A few things worth pointing out in the desugared version:

  • Animal.call(this, name) runs the parent constructor against the new instance - this is what super(name) does in a class.
  • Dog.__proto__ = Animal sets up static method inheritance. This is why Dog.callDogs works as a static method, and why Dog can see static properties defined on Animal.
  • Dog.prototype = Object.create(Animal.prototype) sets up instance method inheritance - the chain that property lookup walks for any Dog instance.
  • Animal.prototype.stop.call(this) is super.stop() - reach up to the parent's method and call it with the current instance's this.

Takeaways

  • JavaScript's "inheritance" is property lookup walking a chain.
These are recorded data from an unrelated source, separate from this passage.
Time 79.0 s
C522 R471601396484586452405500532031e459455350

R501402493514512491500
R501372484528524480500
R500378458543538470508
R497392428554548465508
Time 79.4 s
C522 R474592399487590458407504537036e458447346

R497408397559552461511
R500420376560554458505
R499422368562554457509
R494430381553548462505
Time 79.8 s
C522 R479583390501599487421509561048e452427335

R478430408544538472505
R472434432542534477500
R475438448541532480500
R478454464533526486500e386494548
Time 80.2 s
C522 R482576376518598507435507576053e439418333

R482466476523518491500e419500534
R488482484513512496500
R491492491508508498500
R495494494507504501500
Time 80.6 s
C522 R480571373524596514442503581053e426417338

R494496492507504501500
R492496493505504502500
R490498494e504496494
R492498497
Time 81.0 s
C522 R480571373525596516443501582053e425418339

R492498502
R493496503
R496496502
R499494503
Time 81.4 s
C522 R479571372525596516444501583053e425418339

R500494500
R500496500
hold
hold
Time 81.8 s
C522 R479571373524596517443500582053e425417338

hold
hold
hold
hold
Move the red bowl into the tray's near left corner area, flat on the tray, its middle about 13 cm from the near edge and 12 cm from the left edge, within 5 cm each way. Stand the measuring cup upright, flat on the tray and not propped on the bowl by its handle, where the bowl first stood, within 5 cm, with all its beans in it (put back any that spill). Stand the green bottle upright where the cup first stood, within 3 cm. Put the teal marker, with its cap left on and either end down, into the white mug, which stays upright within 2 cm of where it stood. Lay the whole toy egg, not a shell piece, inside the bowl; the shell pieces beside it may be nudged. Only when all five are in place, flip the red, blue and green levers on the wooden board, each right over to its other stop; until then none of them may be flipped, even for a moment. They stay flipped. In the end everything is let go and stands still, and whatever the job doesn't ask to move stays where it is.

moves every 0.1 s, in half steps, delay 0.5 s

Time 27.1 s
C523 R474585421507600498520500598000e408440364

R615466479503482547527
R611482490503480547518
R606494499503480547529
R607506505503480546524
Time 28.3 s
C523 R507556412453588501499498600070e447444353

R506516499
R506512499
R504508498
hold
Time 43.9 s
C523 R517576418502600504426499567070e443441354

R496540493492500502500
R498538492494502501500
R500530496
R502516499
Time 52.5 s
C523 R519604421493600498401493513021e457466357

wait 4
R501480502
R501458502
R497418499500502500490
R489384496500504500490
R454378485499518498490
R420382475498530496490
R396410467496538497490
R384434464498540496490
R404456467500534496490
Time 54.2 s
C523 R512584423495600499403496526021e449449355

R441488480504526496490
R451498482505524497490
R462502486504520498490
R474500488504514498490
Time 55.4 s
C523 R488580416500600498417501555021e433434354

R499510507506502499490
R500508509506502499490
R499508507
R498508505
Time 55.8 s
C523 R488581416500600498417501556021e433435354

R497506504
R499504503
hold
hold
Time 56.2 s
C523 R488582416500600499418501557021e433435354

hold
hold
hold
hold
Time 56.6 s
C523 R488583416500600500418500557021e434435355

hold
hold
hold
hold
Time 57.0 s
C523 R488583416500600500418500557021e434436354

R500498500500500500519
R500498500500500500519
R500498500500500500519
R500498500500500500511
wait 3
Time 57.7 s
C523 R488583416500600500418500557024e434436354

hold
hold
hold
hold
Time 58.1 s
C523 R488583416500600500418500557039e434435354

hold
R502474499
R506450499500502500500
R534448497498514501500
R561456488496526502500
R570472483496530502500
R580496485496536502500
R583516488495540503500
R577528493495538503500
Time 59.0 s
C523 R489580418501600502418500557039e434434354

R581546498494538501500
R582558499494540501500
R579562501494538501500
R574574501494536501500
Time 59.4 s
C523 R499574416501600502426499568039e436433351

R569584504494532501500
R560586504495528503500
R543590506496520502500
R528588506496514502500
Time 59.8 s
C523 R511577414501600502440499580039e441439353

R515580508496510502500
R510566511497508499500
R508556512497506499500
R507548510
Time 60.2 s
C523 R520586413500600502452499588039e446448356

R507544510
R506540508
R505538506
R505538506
Every object has a [[Prototype]]; lookup follows it until the value is found or the chain ends at null.
  • prototype (on constructors) becomes the [[Prototype]] (on instances) of any object created with new.
  • new does four things: creates an object, links its [[Prototype]] to the constructor's prototype, runs the constructor with this bound, and returns the new object.
  • class is sugar. Subclassing wires up two chains - the instance chain (Dog.prototypeAnimal.prototype) for methods, and the constructor chain (Dog.__proto__Animal) for static methods.
  • super is the explicit reach-up to the parent's constructor or method. In desugared form, it's Animal.call(this, ...) for constructors and Animal.prototype.method.call(this, ...) for methods.